Apartao
Merengue open-break separation
MerengueLevel: Beginner1 min read3 citations
See it danced
Video demo
Apartao is a merengue partner figure in which the couple moves briefly away from one another while keeping a joined handhold, then returns to the prior partnered frame; English-language instruction often glosses the same action as an open break.[1] It sits on merengue’s steady two-step pulse, with each partner continuing to step on every beat and using the knees and hips to keep the characteristic grounded sway rather than pausing in the separation.[2] In a common eight-count teaching frame, the leader steps away on the left as the follower steps away on the right, each moving back from the partner on the first beat, then both recover distance and rejoin over the remaining beats. The figure is not a turn: the bodies usually remain square, with only small frame adjustments needed to preserve elastic hand contact. Its vocabulary belongs to social merengue’s broader Dominican-derived partner practice, which spread through Dominican communities and popular dance instruction beyond the island, including New York and Miami.[3]
How it's danced
Lead and follow cues
CountMerengue eight-count teaching frame: 1-2-3-4 separate while stepping on every beat; 5-6-7-8 return while stepping on every beat. The figure may also be shortened to a four-count apart-and-return phrase in social dancing.
Lead
From closed or open two-hand position, keep the merengue step on every beat. On 1, step away from the follower on the left foot, allowing the connected hand or hands to lengthen without pulling. On 2-4, continue small in-place or retreating steps while keeping the torso square and the arm elastic. On 5, begin returning toward the follower; on 6-8, close the distance and re-form the prior frame, with no intended turn and no slot exchange.
Follow
From closed or open two-hand position, keep the merengue step on every beat. On 1, step away from the leader on the right foot, matching the distance of the lead without collapsing the arm. On 2-4, continue compact steps with the torso facing the leader and the hand connection lightly stretched. On 5, begin returning toward the leader; on 6-8, close the distance and settle back into the prior frame, with no intended turn and no slot exchange.

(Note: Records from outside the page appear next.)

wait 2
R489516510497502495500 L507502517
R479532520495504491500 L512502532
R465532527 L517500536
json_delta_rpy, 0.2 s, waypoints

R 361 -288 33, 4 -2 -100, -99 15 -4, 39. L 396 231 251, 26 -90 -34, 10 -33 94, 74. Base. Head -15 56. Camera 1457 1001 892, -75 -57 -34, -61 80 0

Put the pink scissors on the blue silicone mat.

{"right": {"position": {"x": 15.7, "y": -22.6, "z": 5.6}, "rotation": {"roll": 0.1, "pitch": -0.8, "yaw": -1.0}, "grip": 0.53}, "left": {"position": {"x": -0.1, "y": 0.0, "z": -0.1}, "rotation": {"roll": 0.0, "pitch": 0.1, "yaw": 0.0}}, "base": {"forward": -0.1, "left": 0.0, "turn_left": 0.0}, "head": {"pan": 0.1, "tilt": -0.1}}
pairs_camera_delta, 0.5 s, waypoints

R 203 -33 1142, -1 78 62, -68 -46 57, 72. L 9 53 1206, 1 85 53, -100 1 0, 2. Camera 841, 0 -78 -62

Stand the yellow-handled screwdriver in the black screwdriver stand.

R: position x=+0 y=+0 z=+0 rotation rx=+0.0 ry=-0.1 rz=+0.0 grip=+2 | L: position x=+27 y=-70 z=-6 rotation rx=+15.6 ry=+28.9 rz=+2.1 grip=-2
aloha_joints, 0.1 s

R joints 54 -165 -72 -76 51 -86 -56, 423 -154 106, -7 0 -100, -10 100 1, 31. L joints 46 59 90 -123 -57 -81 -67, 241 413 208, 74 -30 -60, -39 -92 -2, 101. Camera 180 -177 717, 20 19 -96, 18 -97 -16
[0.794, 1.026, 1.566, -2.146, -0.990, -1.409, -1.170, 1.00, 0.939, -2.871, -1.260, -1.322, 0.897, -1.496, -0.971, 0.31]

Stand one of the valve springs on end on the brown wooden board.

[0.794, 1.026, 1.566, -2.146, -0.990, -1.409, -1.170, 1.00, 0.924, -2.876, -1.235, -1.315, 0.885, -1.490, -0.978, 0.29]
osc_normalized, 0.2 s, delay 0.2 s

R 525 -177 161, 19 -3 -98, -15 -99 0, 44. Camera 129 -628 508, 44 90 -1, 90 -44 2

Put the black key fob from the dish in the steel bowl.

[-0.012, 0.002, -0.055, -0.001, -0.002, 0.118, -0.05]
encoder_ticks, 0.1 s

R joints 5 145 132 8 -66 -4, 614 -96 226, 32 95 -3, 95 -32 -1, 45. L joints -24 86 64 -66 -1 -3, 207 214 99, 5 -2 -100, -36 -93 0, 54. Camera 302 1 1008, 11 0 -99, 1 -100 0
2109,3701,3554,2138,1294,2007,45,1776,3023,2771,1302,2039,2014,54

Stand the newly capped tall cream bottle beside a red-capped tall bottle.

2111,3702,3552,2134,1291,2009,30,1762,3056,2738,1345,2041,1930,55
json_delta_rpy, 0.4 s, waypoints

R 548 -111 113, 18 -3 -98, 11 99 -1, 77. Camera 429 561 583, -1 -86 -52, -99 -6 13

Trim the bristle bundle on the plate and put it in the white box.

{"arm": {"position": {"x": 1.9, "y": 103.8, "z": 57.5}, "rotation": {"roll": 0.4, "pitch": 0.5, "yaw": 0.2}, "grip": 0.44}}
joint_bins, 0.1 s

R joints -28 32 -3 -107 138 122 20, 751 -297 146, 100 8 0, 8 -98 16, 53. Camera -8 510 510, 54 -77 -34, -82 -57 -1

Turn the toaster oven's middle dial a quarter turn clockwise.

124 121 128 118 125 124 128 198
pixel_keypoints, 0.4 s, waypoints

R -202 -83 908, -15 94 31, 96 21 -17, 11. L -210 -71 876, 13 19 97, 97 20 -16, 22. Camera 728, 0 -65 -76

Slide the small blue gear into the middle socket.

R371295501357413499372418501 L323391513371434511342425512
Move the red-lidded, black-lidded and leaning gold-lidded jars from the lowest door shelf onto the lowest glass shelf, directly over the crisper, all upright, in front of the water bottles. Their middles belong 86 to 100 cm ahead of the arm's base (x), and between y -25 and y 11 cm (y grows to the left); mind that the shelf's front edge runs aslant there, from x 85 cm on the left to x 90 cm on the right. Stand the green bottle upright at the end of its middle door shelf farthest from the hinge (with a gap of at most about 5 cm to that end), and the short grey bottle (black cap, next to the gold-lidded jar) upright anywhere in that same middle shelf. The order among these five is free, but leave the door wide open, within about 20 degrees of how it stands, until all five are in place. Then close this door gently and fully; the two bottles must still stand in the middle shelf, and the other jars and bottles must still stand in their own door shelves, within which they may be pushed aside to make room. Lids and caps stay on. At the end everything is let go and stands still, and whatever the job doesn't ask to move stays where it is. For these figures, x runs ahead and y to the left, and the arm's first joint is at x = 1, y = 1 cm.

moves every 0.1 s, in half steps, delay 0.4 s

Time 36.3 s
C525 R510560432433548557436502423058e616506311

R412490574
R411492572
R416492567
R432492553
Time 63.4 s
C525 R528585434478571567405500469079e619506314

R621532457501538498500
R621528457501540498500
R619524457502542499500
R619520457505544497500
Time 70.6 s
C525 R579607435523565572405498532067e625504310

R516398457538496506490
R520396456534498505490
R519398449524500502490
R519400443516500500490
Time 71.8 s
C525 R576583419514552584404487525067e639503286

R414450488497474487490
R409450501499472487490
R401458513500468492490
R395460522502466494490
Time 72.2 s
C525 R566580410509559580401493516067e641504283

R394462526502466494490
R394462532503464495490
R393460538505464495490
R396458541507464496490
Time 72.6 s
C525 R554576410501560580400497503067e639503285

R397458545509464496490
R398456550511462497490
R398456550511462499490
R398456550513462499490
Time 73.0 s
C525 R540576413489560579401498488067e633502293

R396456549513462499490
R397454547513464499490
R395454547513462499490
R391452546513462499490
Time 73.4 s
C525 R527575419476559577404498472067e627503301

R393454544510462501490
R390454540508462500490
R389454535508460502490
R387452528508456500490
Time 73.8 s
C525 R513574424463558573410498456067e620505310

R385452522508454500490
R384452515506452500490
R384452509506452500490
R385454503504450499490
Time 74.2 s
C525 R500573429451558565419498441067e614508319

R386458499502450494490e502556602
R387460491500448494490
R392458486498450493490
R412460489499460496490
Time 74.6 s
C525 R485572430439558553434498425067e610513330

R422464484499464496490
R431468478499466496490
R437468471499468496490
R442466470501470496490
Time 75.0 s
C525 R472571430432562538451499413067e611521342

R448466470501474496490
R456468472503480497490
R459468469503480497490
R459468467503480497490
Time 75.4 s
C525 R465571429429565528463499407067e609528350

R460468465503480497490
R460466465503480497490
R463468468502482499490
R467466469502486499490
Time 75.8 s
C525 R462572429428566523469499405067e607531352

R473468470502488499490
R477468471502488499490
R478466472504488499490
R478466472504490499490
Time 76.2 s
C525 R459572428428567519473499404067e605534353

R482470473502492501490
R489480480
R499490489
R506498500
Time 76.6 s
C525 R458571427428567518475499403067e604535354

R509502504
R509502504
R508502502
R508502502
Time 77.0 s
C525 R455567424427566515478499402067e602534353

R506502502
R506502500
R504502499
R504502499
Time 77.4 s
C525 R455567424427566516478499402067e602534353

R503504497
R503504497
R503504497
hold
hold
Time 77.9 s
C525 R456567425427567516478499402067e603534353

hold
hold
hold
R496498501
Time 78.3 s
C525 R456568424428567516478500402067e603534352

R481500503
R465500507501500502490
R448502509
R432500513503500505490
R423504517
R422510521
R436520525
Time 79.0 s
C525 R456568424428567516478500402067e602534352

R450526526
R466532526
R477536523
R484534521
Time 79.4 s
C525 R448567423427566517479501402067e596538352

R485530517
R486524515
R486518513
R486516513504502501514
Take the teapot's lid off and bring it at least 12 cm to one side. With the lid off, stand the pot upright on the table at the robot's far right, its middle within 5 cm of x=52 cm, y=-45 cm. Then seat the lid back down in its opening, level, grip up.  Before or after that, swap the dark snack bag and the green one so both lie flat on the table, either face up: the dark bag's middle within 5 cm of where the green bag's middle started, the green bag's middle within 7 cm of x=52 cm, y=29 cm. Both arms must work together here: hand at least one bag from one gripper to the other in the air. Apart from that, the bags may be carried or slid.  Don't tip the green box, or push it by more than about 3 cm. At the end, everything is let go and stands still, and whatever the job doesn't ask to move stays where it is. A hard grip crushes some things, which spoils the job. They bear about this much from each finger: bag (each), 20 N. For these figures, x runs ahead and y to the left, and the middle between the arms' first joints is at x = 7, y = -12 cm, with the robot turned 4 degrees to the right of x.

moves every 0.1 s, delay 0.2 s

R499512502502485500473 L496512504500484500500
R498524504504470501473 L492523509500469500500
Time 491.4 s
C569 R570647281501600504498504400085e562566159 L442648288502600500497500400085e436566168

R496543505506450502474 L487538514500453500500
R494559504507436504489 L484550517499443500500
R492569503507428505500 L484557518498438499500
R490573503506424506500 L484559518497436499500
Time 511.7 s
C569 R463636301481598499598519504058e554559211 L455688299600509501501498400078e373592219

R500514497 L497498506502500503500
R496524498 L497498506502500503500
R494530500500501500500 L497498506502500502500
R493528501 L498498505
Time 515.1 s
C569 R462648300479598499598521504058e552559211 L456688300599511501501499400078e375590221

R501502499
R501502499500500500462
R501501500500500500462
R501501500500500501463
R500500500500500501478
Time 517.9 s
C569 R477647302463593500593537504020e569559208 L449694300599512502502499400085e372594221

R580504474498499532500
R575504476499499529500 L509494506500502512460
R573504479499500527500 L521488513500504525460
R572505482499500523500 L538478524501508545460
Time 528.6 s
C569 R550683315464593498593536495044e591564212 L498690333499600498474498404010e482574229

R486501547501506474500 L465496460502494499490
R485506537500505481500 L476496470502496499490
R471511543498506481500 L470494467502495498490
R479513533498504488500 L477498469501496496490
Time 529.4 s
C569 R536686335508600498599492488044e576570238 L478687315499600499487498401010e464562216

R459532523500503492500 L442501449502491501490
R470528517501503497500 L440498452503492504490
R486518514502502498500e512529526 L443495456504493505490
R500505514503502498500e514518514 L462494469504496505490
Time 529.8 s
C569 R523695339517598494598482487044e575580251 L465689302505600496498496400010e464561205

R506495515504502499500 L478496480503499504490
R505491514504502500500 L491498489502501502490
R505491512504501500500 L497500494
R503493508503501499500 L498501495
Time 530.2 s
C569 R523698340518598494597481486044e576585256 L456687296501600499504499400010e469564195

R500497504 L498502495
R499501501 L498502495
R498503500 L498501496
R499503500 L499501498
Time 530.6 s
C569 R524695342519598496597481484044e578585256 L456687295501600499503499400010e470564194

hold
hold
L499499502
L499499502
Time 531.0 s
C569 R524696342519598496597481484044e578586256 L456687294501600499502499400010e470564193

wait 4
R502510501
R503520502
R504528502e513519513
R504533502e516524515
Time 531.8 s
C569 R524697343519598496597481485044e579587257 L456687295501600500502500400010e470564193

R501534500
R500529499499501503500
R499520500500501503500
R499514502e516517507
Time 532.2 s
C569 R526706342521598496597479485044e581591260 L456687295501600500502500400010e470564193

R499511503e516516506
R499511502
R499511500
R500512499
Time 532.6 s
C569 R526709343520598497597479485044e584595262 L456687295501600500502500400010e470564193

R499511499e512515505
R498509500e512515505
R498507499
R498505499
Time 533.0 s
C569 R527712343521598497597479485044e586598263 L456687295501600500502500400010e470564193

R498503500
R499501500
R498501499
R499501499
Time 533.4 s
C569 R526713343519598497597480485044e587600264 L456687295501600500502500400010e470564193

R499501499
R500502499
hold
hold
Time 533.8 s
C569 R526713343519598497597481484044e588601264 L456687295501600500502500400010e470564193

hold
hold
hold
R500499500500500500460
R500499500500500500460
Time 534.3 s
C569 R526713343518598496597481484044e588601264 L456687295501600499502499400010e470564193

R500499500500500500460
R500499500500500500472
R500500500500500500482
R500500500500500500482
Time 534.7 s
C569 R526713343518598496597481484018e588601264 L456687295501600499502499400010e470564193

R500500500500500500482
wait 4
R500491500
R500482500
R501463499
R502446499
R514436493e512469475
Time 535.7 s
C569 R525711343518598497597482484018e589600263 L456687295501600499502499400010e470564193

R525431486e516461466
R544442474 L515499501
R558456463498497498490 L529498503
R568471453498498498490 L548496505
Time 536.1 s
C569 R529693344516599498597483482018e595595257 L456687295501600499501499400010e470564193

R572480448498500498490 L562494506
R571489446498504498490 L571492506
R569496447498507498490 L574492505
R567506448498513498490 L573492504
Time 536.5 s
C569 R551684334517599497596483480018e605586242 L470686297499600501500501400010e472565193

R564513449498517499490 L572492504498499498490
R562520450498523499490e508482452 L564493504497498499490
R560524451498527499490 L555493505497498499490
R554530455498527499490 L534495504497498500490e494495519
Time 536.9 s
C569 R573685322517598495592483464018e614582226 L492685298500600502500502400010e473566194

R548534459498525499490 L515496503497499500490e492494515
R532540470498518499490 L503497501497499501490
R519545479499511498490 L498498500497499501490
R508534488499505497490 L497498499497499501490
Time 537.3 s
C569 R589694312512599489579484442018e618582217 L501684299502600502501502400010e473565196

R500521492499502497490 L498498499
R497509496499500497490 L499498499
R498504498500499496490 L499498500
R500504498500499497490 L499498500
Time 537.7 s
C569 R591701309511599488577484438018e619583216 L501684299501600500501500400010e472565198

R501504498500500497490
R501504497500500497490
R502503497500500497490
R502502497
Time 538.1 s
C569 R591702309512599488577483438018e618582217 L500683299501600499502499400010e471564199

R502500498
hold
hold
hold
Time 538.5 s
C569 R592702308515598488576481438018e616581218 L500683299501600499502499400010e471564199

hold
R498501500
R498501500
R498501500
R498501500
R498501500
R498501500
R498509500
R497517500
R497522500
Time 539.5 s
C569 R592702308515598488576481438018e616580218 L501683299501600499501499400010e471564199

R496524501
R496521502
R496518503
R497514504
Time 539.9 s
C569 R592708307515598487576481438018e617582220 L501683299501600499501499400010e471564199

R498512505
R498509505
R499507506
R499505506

Song timingFits steady social merengue in 2/4 or 4/4 feel. Comfortable at moderate-to-brisk social tempos when the separation stays compact; very fast tracks require a smaller apartao with less arm extension.
Learn first
Prerequisites
- Merengue basic step
- Closed hold and open two-hand hold
- Elastic hand connection
- Ability to maintain timing while changing distance
Watch out
Common mistakes
- Breaking the merengue pulse by stopping in the separated position instead of stepping through every beat.
- Pulling the partner away with the arms rather than creating a small shared retreat through body weight and foot placement.
- Letting the joined arm fully lock, which removes elasticity and makes the return abrupt.
- Turning the apartao into a cross-body or underarm turn even though the base figure is a square-facing separation and return.
- Separating too far for the music or floorcraft, making the rejoin late on counts 6-8.
Don't confuse with
Easily confused moves
- Salsa open break: a related separation idea, but organized around salsa break counts rather than merengue's step-on-every-beat pulse.
- Cross-body lead: not the same figure, because apartao does not exchange places through a slot.
- Apartada as a generic Spanish word for separation: in this card it refers specifically to the attested merengue open-break move.
- Solo merengue styling break: apartao remains a partnered figure with maintained hand contact.
Around the world
Other names
Dominican merengue / Spanish-language instruction
Apartao
Attested spelling for the merengue open-break separation.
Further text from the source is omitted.